Modeling at posit::conf(2023): Talks and Workshops
For me, this was the standout modeling talk of the conference.
Cook County’s Nicole Jardine and Dan Snow describe the practical, technical, and political aspects of replacing an especially sub-optimal set of closed-source models related to a hot-button topic: TAXES.
Warning: You may never look at the Ames data the same way again.
Carl Vogel discusses A/B testing methodology from a practical point-of-view and explains the conundrum of:
“Why do we conduct an underpowered test and launch with an insignificant result?”
It’s a good discussion about how analysts view the A/B testing problem versus what the customers are focused on.
Ryan Timpe from LEGO talks about how they use tidymodels to make predictions for their customers.
Ryan describes the surprise benefits they discovered: they could spend the time they saved using tidymodels on the data science aspects of their work and more time with their stakeholders.
Posit’s Julia Silge discusses model maintenance in terms of both software and statistics.

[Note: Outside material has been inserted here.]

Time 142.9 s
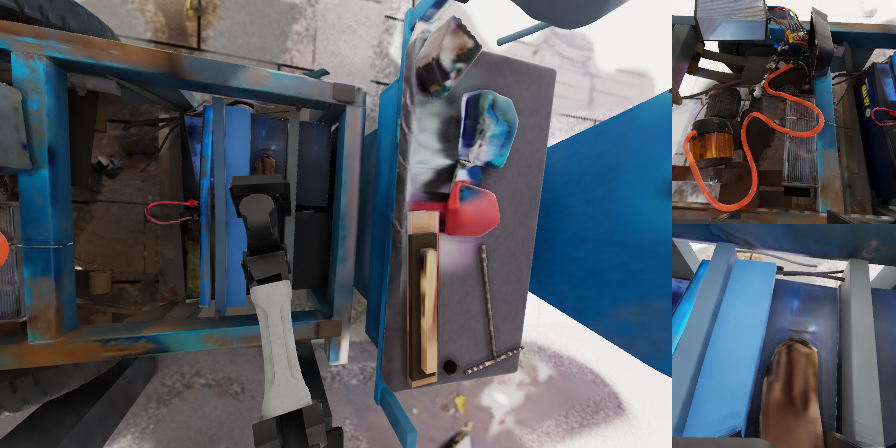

She discussed data and concept drift, which are important concepts for monitoring performance. Julia also shows tooling from the vetiver package for monitoring dashboard templates.
Yours truly introduces the field of “conformal inference,” which is a fancy term for methods that can compute prediction intervals. The talk shows three different techniques and how to use them in tidymodels for regression models.
Chelsea Parlett-Pelleriti is a fantastic statistician and presenter. She shows how to use Shiny for Python to: demonstrate important modeling techniques for teaching, visualizing classification boundaries, model fairness, model deployment, and other topics.
fast.ai’s Jeremy Howard talks about large language models at both high- and low levels. GPT-4 is the focus and discusses fine-tuning, tokens, and other aspects of these models.
Brendan Broderick, a data science analyst at the Mayo Clinic, discusses aspects of developing healthcare delivery models to production. He uses a respiratory care unit application to illustrate the important facets of building a successful predictive model. They use Git, targets, renv, plumber, and Posit Connect to manage the scripting workflows and overall process.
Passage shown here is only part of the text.